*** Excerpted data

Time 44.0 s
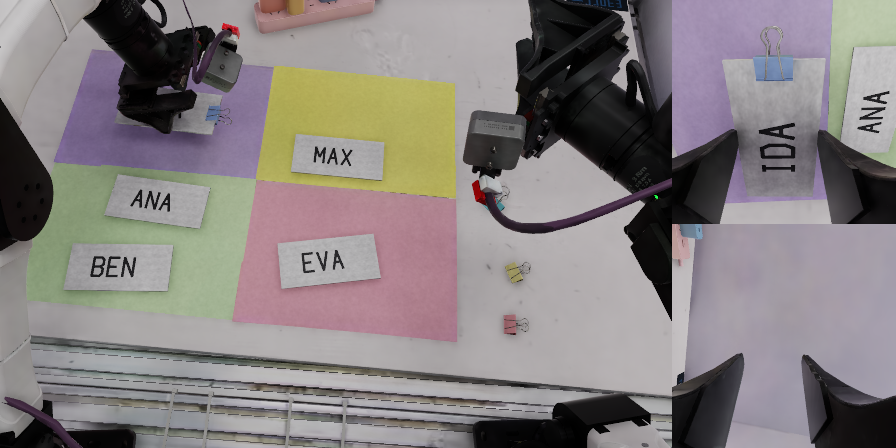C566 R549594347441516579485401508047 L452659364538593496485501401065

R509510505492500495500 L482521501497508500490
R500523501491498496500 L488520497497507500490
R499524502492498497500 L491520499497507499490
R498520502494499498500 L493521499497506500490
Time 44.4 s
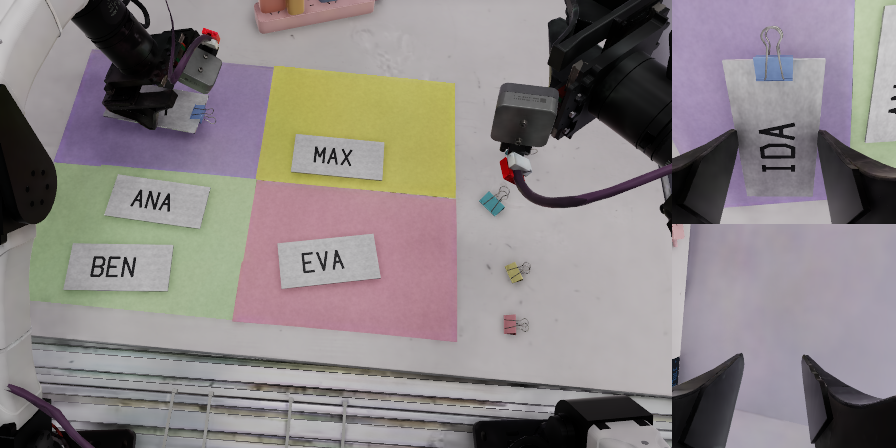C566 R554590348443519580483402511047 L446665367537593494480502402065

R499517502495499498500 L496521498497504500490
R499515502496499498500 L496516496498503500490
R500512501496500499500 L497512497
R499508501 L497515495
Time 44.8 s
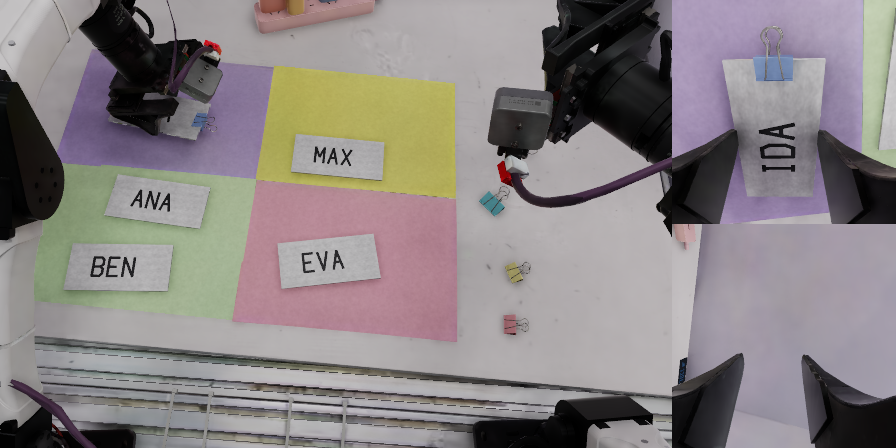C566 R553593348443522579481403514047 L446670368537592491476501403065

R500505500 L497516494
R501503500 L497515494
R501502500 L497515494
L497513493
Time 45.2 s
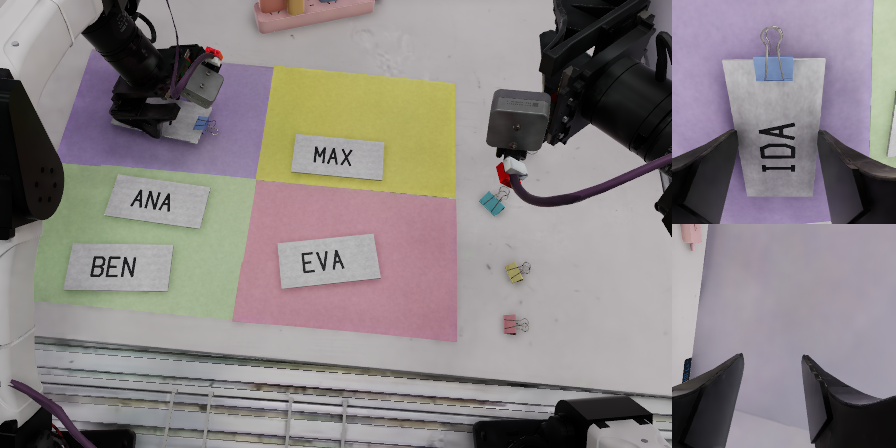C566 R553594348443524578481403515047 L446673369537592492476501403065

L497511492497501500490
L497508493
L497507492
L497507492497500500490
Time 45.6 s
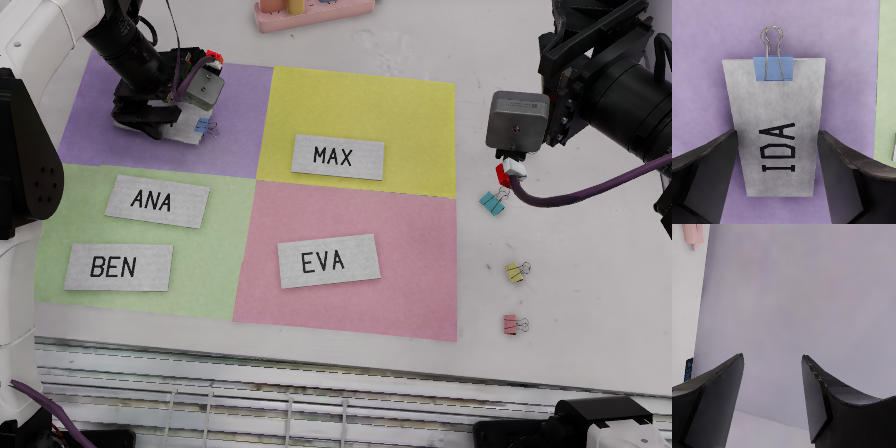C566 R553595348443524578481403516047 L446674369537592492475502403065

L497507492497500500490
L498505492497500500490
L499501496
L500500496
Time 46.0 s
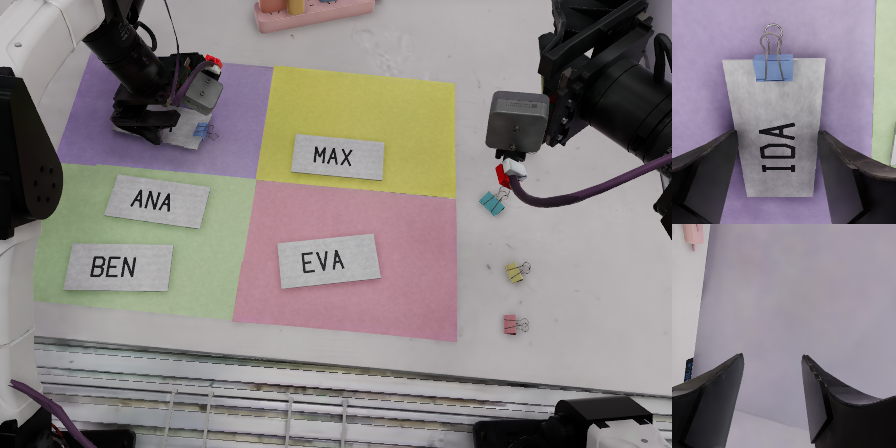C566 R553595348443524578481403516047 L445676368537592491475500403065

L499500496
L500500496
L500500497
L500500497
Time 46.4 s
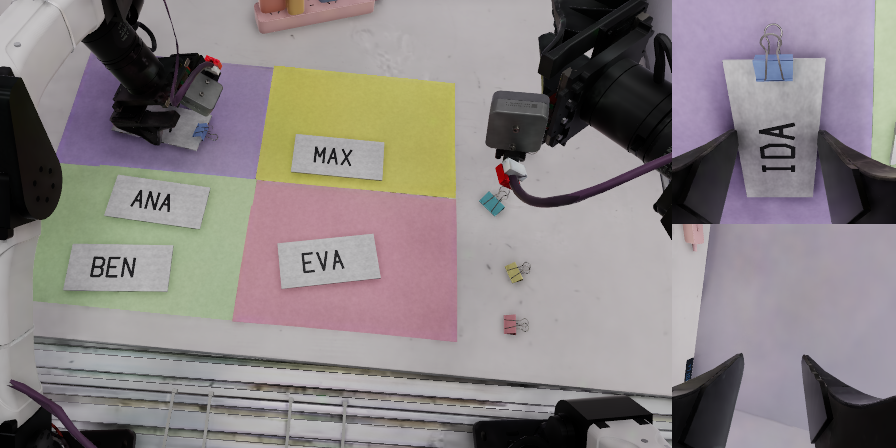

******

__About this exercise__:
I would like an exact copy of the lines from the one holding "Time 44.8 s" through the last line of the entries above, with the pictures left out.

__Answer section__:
Time 44.8 s
C566 R553593348443522579481403514047 L446670368537592491476501403065

R500505500 L497516494
R501503500 L497515494
R501502500 L497515494
L497513493
Time 45.2 s
C566 R553594348443524578481403515047 L446673369537592492476501403065

L497511492497501500490
L497508493
L497507492
L497507492497500500490
Time 45.6 s
C566 R553595348443524578481403516047 L446674369537592492475502403065

L497507492497500500490
L498505492497500500490
L499501496
L500500496
Time 46.0 s
C566 R553595348443524578481403516047 L445676368537592491475500403065

L499500496
L500500496
L500500497
L500500497
Time 46.4 s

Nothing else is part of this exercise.